A presidential biopic can also zoom in on a crucial juncture in a leader’s life: Steven Spielberg’s Lincoln explored its protagonist’s fraught final months, during which he pushed, at great political risk, for a constitutional amendment to abolish slavery. Spielberg’s film was captivating because it didn’t just re-create Lincoln’s famous speeches, but also imagined what the man was like behind the scenes—in backroom dealings, or in contentious confrontations with his wife, Mary Todd. Like its 1939 predecessor, Young Mr.

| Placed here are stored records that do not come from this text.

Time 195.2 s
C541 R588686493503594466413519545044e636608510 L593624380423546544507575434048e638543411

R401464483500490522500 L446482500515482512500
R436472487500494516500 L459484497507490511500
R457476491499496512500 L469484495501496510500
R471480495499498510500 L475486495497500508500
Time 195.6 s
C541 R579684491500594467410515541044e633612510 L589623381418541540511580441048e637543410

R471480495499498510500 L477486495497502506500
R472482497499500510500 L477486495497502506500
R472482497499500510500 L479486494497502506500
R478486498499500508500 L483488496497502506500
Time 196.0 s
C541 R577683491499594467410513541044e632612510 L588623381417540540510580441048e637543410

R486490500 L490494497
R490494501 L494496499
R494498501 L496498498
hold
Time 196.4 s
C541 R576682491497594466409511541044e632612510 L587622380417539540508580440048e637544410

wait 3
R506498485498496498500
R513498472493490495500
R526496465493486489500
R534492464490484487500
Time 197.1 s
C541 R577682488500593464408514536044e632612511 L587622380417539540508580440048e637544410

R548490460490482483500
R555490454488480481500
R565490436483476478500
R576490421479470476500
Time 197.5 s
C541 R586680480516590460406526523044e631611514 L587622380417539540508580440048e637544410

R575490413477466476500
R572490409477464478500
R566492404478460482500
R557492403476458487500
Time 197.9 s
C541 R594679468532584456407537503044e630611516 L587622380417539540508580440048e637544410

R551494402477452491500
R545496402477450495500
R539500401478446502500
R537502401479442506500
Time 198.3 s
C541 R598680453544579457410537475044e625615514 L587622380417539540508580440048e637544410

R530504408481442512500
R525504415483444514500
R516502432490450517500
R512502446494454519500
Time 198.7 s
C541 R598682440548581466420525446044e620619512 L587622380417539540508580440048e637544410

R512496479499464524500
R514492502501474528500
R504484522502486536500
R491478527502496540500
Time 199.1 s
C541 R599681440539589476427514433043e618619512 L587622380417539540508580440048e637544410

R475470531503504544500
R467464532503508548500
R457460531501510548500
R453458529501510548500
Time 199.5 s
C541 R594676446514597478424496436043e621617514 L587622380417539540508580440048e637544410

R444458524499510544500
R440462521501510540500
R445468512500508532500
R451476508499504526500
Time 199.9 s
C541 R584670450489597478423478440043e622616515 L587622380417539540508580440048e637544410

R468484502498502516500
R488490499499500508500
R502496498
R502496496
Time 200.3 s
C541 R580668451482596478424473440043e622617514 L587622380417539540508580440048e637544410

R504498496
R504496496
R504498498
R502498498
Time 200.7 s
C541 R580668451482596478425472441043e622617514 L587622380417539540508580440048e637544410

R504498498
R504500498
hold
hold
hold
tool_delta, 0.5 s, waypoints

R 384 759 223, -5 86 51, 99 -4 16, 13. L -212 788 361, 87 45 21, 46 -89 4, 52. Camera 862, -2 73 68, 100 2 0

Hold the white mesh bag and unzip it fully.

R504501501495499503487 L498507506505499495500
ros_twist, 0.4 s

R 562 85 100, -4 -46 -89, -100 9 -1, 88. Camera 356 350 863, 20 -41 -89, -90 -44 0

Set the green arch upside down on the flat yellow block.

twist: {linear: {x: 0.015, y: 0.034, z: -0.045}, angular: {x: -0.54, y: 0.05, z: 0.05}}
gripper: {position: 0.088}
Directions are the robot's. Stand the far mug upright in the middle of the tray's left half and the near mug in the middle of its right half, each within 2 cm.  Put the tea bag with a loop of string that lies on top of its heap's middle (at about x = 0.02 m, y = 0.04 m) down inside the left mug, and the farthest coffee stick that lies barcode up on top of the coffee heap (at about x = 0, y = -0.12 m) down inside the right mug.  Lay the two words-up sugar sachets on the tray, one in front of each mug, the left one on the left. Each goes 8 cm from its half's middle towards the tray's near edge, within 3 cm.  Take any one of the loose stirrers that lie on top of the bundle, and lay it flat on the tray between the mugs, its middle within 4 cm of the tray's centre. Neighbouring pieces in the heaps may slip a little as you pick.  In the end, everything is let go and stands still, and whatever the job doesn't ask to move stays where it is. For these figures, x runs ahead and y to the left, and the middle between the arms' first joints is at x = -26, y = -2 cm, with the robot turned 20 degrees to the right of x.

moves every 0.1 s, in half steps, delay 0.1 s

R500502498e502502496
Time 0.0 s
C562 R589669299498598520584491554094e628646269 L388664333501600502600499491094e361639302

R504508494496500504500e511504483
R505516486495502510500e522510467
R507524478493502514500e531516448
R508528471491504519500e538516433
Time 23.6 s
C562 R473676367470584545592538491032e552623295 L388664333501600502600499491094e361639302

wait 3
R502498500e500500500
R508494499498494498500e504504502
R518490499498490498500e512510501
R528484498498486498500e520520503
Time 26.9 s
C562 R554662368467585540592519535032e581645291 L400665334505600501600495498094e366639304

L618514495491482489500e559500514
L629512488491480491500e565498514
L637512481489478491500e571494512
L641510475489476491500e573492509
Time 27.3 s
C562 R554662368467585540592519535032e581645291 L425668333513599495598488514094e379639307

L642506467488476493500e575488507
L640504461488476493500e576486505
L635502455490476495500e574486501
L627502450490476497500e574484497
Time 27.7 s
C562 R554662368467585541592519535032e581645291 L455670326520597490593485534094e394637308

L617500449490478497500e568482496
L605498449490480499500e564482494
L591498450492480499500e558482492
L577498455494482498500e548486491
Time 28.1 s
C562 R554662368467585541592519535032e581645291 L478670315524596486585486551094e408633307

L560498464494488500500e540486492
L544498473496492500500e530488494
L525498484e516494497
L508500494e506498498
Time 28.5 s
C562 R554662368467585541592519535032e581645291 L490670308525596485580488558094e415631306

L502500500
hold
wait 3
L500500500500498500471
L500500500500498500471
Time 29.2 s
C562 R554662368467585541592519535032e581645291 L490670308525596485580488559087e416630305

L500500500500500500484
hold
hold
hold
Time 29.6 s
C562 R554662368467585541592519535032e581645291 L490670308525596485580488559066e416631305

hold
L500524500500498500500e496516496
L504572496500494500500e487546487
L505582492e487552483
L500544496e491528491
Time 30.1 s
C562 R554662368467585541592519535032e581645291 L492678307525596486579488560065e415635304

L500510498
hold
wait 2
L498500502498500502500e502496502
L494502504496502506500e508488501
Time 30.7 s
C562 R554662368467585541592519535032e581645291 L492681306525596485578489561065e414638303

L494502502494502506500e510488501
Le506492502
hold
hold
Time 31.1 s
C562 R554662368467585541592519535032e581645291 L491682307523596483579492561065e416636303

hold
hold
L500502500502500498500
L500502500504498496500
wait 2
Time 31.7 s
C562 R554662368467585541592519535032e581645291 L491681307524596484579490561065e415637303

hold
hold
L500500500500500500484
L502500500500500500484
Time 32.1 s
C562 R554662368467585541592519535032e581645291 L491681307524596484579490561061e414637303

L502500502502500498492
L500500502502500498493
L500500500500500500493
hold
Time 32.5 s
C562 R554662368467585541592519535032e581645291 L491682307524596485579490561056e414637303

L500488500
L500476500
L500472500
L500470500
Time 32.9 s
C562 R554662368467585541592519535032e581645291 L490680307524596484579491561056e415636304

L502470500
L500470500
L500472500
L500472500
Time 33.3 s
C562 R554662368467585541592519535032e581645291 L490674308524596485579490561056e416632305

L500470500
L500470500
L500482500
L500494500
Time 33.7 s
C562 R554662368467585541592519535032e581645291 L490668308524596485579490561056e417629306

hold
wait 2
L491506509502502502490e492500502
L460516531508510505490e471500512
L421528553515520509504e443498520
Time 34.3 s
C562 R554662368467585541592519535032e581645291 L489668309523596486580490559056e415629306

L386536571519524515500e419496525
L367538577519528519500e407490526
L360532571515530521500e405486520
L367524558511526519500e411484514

Lincoln, the film wisely limits its scope; focusing on a pivotal period proves a defter approach than trying to capture the full sprawl of a president’s life, a task better left to hefty biographies.

And then there’s a movie like this year’s Reagan, the Ronald Reagan biopic starring Dennis Quaid. Reagan is a boyhood-to-grave survey of the 40th president’s life and administration, with a chest-beating emphasis on his handling of the Cold War that blurs the line between biopic and Hollywood boosterism. Filmed with all the visual panache of an arthritis-medication commercial, the movie is suffocating in its unflagging reverence for its titular hero. In its portrayal of Reagan’s formative years, secondary characters seem to exist primarily to give mawkish pep talks or to fill the young Reagan’s brain with somber warnings about the evils of communism. “God has a purpose for your life, something only you can do,” his mother tells him after he reads scripture at church. Later, in college, he is disturbed by a speech from a Soviet defector, who visits a local congregation and lectures wide-eyed students that they will not find a “church like this” in the U.S.S.R.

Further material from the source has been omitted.